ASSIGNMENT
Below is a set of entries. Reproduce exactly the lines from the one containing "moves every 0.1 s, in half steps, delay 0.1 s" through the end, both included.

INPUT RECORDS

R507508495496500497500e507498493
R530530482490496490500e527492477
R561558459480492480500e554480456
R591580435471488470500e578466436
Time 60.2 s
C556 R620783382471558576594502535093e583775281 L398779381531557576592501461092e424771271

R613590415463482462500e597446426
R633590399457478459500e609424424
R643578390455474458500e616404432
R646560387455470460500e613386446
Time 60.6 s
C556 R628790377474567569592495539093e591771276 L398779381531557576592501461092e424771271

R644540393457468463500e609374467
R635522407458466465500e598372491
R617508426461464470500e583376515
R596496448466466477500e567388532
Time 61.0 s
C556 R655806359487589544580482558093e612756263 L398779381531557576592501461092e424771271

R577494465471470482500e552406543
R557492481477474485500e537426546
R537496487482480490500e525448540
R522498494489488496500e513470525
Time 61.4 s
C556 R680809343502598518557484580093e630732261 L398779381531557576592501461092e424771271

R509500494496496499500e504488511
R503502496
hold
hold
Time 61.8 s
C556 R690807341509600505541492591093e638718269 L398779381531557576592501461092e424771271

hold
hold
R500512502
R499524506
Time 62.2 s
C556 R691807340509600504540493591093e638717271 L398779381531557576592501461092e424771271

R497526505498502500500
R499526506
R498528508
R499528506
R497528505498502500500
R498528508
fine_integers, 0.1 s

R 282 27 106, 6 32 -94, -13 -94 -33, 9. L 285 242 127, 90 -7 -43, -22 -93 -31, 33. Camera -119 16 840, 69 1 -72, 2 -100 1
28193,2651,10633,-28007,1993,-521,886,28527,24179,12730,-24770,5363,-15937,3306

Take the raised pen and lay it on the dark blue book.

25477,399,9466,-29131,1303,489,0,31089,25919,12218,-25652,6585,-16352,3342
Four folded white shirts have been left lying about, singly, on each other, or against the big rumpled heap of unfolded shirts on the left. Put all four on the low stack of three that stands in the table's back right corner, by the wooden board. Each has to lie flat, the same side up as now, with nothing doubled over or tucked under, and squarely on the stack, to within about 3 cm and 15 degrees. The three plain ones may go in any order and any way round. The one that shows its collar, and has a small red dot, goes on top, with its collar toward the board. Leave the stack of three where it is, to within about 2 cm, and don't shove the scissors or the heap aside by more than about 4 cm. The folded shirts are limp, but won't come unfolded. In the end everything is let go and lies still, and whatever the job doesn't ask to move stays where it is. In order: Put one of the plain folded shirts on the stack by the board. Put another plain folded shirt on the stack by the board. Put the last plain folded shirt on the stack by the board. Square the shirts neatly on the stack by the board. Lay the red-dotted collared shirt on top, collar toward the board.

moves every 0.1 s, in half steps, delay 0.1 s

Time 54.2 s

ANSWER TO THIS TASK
moves every 0.1 s, in half steps, delay 0.1 s

Time 54.2 s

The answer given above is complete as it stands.